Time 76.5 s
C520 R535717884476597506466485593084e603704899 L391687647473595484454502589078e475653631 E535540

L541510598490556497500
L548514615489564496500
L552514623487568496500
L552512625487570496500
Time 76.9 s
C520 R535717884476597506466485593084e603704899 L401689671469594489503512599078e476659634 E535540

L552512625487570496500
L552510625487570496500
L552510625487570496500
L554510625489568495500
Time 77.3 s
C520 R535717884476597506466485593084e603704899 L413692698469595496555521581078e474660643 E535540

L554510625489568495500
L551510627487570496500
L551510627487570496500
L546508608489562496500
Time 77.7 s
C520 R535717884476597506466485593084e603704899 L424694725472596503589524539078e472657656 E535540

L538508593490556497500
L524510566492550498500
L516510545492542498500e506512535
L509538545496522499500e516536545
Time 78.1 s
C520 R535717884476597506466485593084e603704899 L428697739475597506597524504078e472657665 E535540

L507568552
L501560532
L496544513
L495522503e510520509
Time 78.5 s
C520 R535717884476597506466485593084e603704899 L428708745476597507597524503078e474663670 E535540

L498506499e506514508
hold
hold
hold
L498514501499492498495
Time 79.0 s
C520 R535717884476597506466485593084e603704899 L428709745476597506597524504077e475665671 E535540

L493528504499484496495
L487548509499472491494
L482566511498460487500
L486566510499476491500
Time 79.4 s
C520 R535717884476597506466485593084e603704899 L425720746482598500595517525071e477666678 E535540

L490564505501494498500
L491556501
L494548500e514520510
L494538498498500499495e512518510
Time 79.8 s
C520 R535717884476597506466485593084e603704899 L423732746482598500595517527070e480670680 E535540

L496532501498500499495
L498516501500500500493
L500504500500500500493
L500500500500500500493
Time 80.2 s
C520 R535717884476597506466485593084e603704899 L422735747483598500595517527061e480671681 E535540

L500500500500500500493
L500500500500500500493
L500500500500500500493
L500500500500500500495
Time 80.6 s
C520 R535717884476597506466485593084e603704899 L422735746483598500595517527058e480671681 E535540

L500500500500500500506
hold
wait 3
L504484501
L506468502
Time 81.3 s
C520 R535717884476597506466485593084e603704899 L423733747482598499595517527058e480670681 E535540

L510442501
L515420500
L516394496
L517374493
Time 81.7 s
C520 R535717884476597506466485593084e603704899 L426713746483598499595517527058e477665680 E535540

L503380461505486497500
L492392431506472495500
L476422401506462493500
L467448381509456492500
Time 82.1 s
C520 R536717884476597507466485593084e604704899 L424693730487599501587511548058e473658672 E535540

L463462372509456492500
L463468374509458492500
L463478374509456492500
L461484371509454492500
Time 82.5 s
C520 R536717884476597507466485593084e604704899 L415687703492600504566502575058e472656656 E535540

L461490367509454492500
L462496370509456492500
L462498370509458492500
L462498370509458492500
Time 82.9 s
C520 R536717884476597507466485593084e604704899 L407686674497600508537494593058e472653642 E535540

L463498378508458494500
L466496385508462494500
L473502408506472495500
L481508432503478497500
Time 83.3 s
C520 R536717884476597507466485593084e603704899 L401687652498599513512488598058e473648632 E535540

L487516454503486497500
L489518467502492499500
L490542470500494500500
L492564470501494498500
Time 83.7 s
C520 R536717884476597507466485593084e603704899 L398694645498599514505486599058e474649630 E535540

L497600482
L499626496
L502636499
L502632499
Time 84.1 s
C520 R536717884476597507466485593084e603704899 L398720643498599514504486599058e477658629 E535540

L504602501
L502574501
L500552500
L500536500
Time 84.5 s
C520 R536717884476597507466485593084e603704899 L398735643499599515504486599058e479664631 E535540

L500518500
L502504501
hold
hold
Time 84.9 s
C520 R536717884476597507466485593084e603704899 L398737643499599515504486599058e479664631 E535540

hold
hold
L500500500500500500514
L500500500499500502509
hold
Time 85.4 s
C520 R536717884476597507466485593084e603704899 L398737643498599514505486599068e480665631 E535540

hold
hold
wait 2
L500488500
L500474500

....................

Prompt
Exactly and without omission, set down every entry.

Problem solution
Time 76.5 s
C520 R535717884476597506466485593084e603704899 L391687647473595484454502589078e475653631 E535540

L541510598490556497500
L548514615489564496500
L552514623487568496500
L552512625487570496500
Time 76.9 s
C520 R535717884476597506466485593084e603704899 L401689671469594489503512599078e476659634 E535540

L552512625487570496500
L552510625487570496500
L552510625487570496500
L554510625489568495500
Time 77.3 s
C520 R535717884476597506466485593084e603704899 L413692698469595496555521581078e474660643 E535540

L554510625489568495500
L551510627487570496500
L551510627487570496500
L546508608489562496500
Time 77.7 s
C520 R535717884476597506466485593084e603704899 L424694725472596503589524539078e472657656 E535540

L538508593490556497500
L524510566492550498500
L516510545492542498500e506512535
L509538545496522499500e516536545
Time 78.1 s
C520 R535717884476597506466485593084e603704899 L428697739475597506597524504078e472657665 E535540

L507568552
L501560532
L496544513
L495522503e510520509
Time 78.5 s
C520 R535717884476597506466485593084e603704899 L428708745476597507597524503078e474663670 E535540

L498506499e506514508
hold
hold
hold
L498514501499492498495
Time 79.0 s
C520 R535717884476597506466485593084e603704899 L428709745476597506597524504077e475665671 E535540

L493528504499484496495
L487548509499472491494
L482566511498460487500
L486566510499476491500
Time 79.4 s
C520 R535717884476597506466485593084e603704899 L425720746482598500595517525071e477666678 E535540

L490564505501494498500
L491556501
L494548500e514520510
L494538498498500499495e512518510
Time 79.8 s
C520 R535717884476597506466485593084e603704899 L423732746482598500595517527070e480670680 E535540

L496532501498500499495
L498516501500500500493
L500504500500500500493
L500500500500500500493
Time 80.2 s
C520 R535717884476597506466485593084e603704899 L422735747483598500595517527061e480671681 E535540

L500500500500500500493
L500500500500500500493
L500500500500500500493
L500500500500500500495
Time 80.6 s
C520 R535717884476597506466485593084e603704899 L422735746483598500595517527058e480671681 E535540

L500500500500500500506
hold
wait 3
L504484501
L506468502
Time 81.3 s
C520 R535717884476597506466485593084e603704899 L423733747482598499595517527058e480670681 E535540

L510442501
L515420500
L516394496
L517374493
Time 81.7 s
C520 R535717884476597506466485593084e603704899 L426713746483598499595517527058e477665680 E535540

L503380461505486497500
L492392431506472495500
L476422401506462493500
L467448381509456492500
Time 82.1 s
C520 R536717884476597507466485593084e604704899 L424693730487599501587511548058e473658672 E535540

L463462372509456492500
L463468374509458492500
L463478374509456492500
L461484371509454492500
Time 82.5 s
C520 R536717884476597507466485593084e604704899 L415687703492600504566502575058e472656656 E535540

L461490367509454492500
L462496370509456492500
L462498370509458492500
L462498370509458492500
Time 82.9 s
C520 R536717884476597507466485593084e604704899 L407686674497600508537494593058e472653642 E535540

L463498378508458494500
L466496385508462494500
L473502408506472495500
L481508432503478497500
Time 83.3 s
C520 R536717884476597507466485593084e603704899 L401687652498599513512488598058e473648632 E535540

L487516454503486497500
L489518467502492499500
L490542470500494500500
L492564470501494498500
Time 83.7 s
C520 R536717884476597507466485593084e603704899 L398694645498599514505486599058e474649630 E535540

L497600482
L499626496
L502636499
L502632499
Time 84.1 s
C520 R536717884476597507466485593084e603704899 L398720643498599514504486599058e477658629 E535540

L504602501
L502574501
L500552500
L500536500
Time 84.5 s
C520 R536717884476597507466485593084e603704899 L398735643499599515504486599058e479664631 E535540

L500518500
L502504501
hold
hold
Time 84.9 s
C520 R536717884476597507466485593084e603704899 L398737643499599515504486599058e479664631 E535540

hold
hold
L500500500500500500514
L500500500499500502509
hold
Time 85.4 s
C520 R536717884476597507466485593084e603704899 L398737643498599514505486599068e480665631 E535540

hold
hold
wait 2
L500488500
L500474500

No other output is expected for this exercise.